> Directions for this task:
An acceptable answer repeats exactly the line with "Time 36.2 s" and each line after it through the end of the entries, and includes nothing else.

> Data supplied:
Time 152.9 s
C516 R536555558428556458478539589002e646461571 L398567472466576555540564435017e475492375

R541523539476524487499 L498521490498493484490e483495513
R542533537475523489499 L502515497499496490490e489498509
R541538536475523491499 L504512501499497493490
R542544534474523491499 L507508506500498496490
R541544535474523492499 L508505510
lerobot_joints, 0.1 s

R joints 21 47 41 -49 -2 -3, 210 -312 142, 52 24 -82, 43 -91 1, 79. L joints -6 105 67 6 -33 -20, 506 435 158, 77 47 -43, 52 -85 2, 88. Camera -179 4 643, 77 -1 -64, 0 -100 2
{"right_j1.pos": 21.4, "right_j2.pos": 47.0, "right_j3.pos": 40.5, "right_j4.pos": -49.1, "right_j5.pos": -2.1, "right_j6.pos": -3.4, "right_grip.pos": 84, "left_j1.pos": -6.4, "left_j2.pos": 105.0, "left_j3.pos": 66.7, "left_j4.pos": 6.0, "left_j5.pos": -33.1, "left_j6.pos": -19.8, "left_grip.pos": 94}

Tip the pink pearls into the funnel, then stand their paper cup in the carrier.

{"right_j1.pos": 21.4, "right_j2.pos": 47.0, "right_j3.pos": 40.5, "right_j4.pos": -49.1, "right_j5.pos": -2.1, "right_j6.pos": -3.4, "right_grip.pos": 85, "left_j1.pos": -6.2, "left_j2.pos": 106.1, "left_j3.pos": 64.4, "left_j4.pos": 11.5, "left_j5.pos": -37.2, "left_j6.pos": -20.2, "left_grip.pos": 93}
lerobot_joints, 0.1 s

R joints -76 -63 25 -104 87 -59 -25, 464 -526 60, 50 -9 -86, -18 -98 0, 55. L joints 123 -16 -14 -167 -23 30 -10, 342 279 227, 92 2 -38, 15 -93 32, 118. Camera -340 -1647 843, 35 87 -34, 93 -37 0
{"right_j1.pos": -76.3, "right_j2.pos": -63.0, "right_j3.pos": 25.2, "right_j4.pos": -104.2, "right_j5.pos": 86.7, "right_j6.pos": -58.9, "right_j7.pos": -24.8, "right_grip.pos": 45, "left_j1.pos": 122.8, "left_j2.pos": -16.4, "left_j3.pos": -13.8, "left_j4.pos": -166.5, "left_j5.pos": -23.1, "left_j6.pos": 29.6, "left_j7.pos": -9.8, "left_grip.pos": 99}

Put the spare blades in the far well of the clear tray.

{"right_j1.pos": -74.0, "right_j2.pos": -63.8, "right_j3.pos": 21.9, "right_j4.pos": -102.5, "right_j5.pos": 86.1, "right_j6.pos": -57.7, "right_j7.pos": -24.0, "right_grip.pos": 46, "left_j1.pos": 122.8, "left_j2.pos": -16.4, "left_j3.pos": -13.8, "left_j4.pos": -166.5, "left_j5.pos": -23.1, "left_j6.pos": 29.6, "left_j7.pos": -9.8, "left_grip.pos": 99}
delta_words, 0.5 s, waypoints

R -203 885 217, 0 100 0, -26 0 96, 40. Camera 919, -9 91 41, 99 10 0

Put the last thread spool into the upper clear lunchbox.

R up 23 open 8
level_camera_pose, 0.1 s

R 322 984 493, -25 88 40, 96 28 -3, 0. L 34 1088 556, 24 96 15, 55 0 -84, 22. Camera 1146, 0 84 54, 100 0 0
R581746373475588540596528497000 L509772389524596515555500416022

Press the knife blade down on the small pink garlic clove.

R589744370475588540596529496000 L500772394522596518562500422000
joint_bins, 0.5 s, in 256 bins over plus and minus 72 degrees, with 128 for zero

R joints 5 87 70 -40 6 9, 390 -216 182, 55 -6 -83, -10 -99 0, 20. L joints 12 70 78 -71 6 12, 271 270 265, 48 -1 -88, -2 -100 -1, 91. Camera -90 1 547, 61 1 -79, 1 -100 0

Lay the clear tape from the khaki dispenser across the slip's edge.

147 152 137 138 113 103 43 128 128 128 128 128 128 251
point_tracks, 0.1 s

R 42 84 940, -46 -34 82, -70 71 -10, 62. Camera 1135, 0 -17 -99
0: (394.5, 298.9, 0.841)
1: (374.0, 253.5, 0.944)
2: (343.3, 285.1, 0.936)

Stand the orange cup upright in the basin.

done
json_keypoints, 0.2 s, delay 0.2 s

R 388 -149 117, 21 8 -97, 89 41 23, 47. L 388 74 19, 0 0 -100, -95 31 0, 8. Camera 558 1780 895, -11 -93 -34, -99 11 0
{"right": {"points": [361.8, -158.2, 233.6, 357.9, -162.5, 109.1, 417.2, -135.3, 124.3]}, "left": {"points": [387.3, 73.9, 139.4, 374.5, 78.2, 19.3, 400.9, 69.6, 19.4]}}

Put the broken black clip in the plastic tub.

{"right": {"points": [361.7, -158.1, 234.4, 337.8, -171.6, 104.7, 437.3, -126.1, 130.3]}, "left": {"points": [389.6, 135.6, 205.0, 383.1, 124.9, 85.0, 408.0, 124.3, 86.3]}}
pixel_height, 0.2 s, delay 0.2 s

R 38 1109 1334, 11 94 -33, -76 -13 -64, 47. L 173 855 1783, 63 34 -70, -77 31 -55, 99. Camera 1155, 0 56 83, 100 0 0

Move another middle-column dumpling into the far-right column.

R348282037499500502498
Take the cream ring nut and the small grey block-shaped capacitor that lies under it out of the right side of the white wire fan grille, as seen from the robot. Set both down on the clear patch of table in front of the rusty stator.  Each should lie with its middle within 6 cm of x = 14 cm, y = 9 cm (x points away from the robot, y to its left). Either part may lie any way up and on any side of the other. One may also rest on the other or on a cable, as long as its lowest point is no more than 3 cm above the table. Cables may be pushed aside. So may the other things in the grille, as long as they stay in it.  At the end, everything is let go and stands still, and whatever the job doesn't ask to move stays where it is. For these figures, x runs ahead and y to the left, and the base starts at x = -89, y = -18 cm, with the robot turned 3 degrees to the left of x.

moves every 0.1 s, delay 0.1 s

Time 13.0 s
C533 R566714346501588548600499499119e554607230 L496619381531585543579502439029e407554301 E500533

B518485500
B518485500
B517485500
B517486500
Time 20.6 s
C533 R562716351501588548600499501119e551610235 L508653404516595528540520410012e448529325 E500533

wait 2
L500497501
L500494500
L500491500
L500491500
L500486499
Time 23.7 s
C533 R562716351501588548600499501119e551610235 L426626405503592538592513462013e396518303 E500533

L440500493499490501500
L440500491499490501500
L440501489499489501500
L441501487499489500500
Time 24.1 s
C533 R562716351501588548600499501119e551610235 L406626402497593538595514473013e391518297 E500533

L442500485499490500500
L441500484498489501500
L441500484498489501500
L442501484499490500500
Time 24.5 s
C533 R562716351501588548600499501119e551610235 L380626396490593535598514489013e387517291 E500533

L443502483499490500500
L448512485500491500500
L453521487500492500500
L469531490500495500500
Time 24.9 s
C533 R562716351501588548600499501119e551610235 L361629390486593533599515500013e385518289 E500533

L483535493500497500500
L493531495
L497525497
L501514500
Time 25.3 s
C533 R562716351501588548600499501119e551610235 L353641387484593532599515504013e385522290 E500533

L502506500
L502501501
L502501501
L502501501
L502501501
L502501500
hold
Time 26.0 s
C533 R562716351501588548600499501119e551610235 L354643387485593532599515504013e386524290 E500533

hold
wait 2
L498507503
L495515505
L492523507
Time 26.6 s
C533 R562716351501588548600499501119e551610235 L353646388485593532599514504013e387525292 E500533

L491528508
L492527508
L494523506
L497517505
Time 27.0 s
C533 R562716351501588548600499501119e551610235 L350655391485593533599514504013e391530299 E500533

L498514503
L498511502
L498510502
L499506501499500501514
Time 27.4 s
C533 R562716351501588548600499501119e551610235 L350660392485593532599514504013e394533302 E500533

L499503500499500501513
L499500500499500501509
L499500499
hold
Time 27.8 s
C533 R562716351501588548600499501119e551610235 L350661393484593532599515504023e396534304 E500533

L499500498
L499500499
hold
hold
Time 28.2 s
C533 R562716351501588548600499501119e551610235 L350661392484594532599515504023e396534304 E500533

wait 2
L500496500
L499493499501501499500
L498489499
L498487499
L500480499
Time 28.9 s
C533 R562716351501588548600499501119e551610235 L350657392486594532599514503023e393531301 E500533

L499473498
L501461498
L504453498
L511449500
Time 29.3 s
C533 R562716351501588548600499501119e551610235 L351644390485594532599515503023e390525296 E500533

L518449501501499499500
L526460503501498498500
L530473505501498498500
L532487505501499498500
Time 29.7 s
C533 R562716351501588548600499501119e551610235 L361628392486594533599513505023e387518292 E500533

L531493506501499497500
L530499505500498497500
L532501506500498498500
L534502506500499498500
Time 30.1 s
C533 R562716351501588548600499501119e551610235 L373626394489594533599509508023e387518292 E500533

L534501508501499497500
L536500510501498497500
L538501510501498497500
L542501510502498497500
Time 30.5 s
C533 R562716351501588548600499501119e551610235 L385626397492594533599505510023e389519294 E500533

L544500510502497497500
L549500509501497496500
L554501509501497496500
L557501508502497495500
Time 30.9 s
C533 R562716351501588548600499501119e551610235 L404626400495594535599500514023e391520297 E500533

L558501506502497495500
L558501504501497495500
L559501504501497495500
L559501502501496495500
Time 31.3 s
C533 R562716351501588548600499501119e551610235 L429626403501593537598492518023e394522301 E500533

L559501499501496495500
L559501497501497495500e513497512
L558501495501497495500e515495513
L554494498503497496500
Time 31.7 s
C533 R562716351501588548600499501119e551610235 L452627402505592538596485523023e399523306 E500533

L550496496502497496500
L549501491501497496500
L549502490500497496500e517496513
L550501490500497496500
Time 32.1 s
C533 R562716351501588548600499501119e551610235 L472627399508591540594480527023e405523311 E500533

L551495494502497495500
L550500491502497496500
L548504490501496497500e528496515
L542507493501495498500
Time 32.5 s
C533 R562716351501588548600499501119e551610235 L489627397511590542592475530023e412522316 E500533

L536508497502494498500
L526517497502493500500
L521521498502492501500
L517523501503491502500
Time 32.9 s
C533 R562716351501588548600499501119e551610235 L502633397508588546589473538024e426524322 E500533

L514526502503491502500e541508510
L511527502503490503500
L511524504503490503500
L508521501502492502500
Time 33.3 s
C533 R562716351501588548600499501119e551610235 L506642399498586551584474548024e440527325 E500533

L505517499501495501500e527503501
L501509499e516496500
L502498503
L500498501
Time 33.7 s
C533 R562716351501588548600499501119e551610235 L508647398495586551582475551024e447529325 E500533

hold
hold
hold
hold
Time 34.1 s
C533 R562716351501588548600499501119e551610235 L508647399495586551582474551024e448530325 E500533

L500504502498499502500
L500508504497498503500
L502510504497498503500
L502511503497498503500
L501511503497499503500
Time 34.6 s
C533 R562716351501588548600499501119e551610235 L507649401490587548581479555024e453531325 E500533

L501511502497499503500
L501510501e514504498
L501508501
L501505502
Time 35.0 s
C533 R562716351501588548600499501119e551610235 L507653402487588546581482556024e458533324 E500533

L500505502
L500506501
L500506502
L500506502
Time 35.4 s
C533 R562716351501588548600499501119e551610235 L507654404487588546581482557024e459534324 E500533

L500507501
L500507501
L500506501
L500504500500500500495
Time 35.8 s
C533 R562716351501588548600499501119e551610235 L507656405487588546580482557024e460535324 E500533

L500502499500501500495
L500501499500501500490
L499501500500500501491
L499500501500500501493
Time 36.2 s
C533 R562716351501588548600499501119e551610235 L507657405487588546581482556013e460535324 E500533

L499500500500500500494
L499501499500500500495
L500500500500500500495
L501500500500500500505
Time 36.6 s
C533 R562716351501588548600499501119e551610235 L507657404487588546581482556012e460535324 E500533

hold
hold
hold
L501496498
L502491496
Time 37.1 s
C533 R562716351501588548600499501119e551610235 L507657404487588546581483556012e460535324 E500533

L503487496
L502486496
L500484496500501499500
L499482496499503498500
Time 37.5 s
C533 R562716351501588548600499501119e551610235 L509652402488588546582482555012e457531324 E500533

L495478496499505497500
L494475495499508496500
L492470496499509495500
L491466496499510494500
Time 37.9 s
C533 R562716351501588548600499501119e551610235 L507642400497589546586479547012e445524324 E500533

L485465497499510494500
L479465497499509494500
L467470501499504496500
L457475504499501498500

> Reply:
Time 36.2 s
C533 R562716351501588548600499501119e551610235 L507657405487588546581482556013e460535324 E500533

L499500500500500500494
L499501499500500500495
L500500500500500500495
L501500500500500500505
Time 36.6 s
C533 R562716351501588548600499501119e551610235 L507657404487588546581482556012e460535324 E500533

hold
hold
hold
L501496498
L502491496
Time 37.1 s
C533 R562716351501588548600499501119e551610235 L507657404487588546581483556012e460535324 E500533

L503487496
L502486496
L500484496500501499500
L499482496499503498500
Time 37.5 s
C533 R562716351501588548600499501119e551610235 L509652402488588546582482555012e457531324 E500533

L495478496499505497500
L494475495499508496500
L492470496499509495500
L491466496499510494500
Time 37.9 s
C533 R562716351501588548600499501119e551610235 L507642400497589546586479547012e445524324 E500533

L485465497499510494500
L479465497499509494500
L467470501499504496500
L457475504499501498500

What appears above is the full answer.